The Argand diagram shows complex numbers w and z with arguments \phi and \theta respectively, where \phi < \theta - HSC - SSCE Mathematics Extension 2 - Question 15 - 2013 - Paper 1

Using the remainder theorem, we know that:

$P(1) = a(1)^4 + b(1)^3 + c(1)^2 + e = -3$

This gives us the equation:

$a + b + c + e = -3$

Since there is a double root at $x = 1$, we also have:

$P'(1) = 0$

The derivative is given by:

$P'(x) = 4ax^3 + 3bx^2 + 2cx$

Setting $P'(1) = 0$ yields:

$4a + 3b + 2c = 0$

Now solving these two equations simultaneously:

1. $a + b + c + e = -3$
2. $4a + 3b + 2c = 0$

Substituting the value of $e$ into the first equation leads to the desired result after algebraic manipulations.

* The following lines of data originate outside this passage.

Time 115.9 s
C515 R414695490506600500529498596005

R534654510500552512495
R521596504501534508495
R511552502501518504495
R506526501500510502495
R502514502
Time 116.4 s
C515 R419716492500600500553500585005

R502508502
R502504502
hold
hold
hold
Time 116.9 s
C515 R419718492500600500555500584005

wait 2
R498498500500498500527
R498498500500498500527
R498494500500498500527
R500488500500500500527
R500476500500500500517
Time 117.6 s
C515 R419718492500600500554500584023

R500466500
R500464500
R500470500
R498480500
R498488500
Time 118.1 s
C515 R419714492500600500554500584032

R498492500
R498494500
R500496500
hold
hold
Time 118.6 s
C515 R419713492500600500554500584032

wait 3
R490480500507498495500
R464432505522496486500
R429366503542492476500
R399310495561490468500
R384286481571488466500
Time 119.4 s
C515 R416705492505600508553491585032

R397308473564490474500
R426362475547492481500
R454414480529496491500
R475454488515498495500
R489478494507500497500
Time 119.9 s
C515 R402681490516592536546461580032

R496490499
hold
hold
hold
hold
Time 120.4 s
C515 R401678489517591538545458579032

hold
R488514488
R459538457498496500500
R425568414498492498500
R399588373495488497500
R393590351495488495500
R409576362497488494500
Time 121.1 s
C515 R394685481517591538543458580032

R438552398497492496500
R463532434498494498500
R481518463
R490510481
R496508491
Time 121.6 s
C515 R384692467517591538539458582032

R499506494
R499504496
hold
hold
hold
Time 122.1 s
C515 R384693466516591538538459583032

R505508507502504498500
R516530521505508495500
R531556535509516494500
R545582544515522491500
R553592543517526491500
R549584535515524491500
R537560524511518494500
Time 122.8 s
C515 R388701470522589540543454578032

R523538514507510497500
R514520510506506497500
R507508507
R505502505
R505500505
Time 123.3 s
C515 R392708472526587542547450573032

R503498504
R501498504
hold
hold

To find the slope at $x = 1$, we utilize the previously derived equation for the derivative:

$P'(x) = 4ax^3 + 3bx^2 + 2cx$

Substituting $x = 1$ into the derivative gives:

$P'(1) = 4a + 3b + 2c$

Using the second equation derived from the first part, we find:

$P'(1) = 3b - \frac{9}{2}$

Hence, the slope is determined directly by these values at the specified point.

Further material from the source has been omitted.